Questa politica di investimenti contenuti rappresenta la vera ossatura della squadra, pensata per competere su più fronti in una stagione che si preannuncia complessa. Fabregas ha poi riconosciuto l’importanza dei colpi di maggior richiamo: “È vero che con Chalobah e Nico Paz il livello si è alzato un po’ di più, ma rappresentano delle aggiunte mirate, non la nostra regola”.

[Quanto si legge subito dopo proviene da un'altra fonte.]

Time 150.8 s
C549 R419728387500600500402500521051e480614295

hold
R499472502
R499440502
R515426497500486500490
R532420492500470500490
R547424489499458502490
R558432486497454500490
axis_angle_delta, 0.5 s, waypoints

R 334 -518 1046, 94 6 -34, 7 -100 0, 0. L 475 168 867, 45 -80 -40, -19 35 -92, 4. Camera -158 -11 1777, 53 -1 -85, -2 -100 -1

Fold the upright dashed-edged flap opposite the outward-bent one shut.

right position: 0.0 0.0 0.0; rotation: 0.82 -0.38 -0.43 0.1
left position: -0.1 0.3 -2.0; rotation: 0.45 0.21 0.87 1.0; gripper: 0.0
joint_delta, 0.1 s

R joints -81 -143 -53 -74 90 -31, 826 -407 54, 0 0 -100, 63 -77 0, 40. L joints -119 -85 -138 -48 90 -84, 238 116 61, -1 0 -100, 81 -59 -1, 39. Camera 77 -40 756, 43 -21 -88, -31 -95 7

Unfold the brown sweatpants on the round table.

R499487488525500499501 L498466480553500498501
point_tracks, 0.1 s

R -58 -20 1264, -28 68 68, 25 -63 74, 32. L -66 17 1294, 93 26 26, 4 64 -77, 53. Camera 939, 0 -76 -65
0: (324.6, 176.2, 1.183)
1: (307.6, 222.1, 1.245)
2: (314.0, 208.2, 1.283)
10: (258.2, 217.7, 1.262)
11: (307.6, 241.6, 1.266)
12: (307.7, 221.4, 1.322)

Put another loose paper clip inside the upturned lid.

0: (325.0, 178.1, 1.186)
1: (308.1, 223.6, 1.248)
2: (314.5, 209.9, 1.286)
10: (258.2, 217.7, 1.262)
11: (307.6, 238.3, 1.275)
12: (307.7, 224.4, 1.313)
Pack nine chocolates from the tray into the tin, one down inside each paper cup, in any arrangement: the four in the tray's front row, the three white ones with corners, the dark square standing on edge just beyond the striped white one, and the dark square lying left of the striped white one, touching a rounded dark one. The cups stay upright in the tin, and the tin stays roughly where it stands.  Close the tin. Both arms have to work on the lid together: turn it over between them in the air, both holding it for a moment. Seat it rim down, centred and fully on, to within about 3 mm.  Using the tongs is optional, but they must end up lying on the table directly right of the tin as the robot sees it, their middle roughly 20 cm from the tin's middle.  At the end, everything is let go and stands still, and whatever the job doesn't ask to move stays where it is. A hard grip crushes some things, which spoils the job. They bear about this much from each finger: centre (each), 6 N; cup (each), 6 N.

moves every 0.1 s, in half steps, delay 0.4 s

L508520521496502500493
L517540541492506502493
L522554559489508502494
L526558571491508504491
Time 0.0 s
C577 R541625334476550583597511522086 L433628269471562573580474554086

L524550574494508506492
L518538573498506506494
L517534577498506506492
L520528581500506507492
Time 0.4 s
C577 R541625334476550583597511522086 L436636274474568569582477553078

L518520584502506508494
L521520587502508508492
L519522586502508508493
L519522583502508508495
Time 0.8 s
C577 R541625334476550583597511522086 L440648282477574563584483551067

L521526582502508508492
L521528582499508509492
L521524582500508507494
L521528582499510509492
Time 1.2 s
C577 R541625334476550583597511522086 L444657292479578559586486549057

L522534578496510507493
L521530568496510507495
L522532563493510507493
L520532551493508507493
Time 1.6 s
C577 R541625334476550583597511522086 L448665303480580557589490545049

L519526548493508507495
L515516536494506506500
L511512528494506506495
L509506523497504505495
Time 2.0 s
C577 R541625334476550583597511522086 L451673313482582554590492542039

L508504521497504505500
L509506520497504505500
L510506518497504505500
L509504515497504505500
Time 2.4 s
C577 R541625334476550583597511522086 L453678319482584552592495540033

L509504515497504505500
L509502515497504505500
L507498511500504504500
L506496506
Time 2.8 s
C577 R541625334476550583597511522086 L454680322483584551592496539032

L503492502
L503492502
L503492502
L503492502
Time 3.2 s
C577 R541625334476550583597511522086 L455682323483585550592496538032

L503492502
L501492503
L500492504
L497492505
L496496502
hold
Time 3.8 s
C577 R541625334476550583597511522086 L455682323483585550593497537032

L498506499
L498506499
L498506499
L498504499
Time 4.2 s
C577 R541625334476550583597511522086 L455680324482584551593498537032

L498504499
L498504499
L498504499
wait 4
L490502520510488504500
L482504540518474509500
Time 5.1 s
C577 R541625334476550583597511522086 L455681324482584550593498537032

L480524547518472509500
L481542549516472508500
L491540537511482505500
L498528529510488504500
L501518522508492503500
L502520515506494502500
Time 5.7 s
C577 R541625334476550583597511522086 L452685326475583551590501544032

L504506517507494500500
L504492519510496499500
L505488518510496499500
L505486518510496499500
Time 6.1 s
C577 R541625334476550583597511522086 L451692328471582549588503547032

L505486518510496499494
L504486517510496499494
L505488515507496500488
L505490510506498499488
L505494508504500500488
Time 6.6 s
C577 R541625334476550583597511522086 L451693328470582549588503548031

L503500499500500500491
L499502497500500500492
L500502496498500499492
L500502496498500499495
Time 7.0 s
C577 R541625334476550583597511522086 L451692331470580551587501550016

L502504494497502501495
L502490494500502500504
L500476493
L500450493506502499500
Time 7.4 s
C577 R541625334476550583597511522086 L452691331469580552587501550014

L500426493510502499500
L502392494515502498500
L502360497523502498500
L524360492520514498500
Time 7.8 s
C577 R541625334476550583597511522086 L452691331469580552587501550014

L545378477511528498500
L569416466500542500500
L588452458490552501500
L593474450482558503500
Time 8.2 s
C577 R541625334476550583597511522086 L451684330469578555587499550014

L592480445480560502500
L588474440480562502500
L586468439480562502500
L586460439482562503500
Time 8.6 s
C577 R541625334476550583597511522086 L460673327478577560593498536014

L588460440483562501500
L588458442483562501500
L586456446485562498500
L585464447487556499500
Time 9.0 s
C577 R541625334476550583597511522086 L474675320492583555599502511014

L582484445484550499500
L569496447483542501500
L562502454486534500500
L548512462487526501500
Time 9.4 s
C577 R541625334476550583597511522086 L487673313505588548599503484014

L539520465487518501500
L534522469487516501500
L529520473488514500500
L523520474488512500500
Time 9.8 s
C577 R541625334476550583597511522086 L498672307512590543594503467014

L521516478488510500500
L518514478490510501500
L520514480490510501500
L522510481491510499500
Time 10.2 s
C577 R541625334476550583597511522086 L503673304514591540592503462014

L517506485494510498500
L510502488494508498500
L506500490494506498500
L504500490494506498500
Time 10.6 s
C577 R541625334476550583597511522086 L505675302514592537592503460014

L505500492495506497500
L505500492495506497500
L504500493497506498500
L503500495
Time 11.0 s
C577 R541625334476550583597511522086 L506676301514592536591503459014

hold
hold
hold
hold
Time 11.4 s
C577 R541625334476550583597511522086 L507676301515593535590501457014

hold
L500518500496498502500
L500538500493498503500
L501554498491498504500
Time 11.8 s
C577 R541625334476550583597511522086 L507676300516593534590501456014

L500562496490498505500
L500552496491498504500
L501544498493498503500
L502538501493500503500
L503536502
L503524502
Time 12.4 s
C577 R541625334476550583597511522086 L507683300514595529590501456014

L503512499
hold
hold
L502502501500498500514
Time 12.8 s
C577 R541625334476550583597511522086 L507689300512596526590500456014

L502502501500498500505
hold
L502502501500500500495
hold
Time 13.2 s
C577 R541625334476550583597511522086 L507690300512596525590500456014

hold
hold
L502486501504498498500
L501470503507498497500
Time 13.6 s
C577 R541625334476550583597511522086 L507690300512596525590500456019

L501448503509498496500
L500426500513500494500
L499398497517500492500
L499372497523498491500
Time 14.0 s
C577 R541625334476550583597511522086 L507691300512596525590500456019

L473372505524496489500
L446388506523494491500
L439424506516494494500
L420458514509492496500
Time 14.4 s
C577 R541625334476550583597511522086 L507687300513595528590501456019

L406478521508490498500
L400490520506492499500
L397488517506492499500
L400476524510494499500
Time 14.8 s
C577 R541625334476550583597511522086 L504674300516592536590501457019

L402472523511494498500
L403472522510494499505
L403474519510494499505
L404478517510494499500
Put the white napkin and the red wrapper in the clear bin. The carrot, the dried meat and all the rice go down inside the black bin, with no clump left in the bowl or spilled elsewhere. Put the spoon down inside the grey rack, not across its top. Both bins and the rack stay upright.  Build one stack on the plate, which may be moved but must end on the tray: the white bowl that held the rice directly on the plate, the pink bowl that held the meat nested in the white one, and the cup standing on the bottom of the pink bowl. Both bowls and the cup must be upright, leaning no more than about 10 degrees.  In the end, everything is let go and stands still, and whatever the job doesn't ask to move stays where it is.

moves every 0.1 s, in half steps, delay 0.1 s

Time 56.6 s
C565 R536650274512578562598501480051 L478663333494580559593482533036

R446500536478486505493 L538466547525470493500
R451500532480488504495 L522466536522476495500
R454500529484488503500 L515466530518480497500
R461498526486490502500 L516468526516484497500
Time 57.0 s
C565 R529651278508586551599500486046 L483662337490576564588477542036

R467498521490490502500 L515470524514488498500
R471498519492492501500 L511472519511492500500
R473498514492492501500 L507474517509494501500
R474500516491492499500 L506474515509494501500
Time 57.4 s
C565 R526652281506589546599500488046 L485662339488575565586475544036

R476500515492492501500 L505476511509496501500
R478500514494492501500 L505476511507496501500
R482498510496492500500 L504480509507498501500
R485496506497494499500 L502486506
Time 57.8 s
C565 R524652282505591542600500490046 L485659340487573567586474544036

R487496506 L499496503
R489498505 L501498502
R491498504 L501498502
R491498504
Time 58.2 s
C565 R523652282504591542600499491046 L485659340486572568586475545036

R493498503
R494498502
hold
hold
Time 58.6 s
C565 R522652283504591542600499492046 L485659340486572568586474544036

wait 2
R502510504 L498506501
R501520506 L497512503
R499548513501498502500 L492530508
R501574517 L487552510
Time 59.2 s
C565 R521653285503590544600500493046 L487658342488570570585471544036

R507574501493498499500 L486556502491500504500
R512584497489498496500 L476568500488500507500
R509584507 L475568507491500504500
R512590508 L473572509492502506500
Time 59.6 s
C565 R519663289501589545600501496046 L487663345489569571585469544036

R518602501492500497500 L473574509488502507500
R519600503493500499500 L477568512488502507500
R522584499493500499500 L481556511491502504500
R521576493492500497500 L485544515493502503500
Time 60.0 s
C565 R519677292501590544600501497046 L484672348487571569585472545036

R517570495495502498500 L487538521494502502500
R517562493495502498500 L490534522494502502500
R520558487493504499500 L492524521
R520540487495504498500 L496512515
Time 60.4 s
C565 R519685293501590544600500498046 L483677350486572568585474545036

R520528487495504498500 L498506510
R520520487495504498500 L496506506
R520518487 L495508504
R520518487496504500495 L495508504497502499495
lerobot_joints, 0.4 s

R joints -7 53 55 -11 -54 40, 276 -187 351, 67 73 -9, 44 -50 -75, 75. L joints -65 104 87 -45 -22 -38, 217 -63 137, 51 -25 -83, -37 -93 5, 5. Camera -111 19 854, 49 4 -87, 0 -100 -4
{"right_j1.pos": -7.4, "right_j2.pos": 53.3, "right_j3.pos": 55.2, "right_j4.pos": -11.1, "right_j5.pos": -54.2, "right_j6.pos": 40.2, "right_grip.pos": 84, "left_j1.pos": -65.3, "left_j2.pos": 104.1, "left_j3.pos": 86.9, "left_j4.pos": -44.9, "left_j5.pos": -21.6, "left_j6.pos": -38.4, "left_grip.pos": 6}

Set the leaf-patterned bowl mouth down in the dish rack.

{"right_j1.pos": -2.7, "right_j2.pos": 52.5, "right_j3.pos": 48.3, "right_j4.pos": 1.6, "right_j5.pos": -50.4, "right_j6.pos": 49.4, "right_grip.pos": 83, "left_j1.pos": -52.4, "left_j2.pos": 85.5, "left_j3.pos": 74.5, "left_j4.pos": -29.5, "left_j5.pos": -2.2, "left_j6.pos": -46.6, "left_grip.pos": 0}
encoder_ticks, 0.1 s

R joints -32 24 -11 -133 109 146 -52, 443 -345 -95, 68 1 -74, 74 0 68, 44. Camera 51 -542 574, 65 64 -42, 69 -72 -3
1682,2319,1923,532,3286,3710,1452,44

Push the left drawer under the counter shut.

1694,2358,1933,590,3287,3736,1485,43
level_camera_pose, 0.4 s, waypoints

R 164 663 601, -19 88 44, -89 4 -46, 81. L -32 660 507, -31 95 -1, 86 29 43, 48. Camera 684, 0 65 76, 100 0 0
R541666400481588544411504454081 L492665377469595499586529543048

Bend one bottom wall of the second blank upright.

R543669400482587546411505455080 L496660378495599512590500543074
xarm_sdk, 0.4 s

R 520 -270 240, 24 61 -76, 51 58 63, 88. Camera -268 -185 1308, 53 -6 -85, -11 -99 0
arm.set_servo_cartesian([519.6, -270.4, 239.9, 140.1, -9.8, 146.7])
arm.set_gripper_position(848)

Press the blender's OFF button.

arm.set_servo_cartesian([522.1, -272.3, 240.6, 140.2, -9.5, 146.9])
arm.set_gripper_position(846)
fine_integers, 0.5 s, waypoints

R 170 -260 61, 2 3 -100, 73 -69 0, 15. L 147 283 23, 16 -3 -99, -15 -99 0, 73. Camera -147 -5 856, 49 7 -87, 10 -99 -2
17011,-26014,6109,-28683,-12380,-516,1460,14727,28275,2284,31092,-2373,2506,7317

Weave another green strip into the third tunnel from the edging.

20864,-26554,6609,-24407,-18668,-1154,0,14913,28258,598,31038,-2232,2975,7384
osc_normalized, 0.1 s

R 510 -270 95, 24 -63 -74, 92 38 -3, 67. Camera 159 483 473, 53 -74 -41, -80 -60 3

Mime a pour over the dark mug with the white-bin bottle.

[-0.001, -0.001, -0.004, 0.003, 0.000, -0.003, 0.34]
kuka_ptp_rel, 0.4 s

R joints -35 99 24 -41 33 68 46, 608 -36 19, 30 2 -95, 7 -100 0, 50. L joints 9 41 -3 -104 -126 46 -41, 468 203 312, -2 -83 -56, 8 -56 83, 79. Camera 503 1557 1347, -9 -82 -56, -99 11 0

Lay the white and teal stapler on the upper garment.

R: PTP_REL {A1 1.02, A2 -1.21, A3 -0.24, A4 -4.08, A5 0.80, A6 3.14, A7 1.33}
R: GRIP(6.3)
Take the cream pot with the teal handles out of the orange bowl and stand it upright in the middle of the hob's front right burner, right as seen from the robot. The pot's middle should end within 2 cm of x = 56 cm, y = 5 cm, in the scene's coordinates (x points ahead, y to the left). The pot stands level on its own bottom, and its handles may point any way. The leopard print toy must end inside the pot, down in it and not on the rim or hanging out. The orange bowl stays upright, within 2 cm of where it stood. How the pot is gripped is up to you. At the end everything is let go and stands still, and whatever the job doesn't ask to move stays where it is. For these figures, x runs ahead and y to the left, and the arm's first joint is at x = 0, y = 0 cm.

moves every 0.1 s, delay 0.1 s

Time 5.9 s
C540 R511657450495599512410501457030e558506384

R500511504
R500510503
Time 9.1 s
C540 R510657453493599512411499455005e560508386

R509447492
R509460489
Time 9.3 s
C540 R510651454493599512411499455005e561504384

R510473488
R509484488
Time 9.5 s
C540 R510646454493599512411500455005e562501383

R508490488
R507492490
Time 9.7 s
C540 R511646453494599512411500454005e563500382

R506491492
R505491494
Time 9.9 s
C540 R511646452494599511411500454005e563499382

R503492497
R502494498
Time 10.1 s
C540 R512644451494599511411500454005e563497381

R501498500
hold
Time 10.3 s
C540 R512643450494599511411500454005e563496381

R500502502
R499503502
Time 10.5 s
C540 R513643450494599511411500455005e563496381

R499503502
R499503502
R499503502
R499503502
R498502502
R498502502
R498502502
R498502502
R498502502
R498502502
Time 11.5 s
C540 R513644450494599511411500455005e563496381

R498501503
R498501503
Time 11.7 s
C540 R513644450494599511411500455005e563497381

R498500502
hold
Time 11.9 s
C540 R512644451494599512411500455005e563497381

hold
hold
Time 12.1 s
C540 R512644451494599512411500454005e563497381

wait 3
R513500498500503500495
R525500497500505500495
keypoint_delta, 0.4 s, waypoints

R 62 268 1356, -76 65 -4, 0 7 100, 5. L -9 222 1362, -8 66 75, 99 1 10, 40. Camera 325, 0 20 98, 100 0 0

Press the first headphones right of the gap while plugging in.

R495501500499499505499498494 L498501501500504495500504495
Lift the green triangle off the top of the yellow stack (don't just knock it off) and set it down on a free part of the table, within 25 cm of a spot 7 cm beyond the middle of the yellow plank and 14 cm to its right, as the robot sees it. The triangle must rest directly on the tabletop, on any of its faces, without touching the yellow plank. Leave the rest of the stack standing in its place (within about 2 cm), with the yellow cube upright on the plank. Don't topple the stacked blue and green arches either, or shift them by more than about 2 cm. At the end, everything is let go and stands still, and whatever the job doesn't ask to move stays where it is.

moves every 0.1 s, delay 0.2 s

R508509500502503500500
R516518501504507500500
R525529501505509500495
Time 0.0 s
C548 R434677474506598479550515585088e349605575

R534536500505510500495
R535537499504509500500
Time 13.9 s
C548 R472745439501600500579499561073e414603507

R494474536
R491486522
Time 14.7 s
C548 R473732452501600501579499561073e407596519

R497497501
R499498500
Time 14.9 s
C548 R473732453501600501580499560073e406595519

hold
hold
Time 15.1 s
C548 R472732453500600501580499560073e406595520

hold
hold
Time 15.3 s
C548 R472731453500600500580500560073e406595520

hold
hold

L’allenatore si è detto “molto contento” della squadra allestita, costruita per affrontare le sfide del campionato, della Coppa Italia e della Champions League. La consapevolezza della difficoltà, però, è rimasta il filo conduttore del suo discorso. “Quest’anno sarà più complesso perché c’è anche la Champions, ci sono più partite per dare il meglio di noi, ma abbiamo fatto una squadra per provare a competere su tutti i fronti”.

Fabregas ha ribadito con forza l’identità del club, ancorato alla sua realtà locale nonostante la ribalta internazionale. “La cosa più bella è che noi facciamo la nostra storia e la nostra strada, non ci importa ciò che dice la gente”, ha affermato. “Siamo ancora il Como, una piccola città e una piccola società, con un piccolo stadio. Manca tantissimo, andiamo piano piano, consapevoli di cosa dobbiamo fare”.

Questo approccio umile ma determinato è il manifesto della gestione Fabregas. Nessun volo pindarico, ma la ferma volontà di costruire un progetto solido e duraturo. Alla domanda su un possibile futuro al Barcellona, ha tagliato corto, dimostrando totale concentrazione sulla sua missione attuale: “Io non penso a me, ma al Como. La cosa più importante è affrontare tutte queste squadre e continuare il nostro percorso”. La promozione è stata definita “un momento storico”, con l’augurio che sia solo “la prima volta di tante”.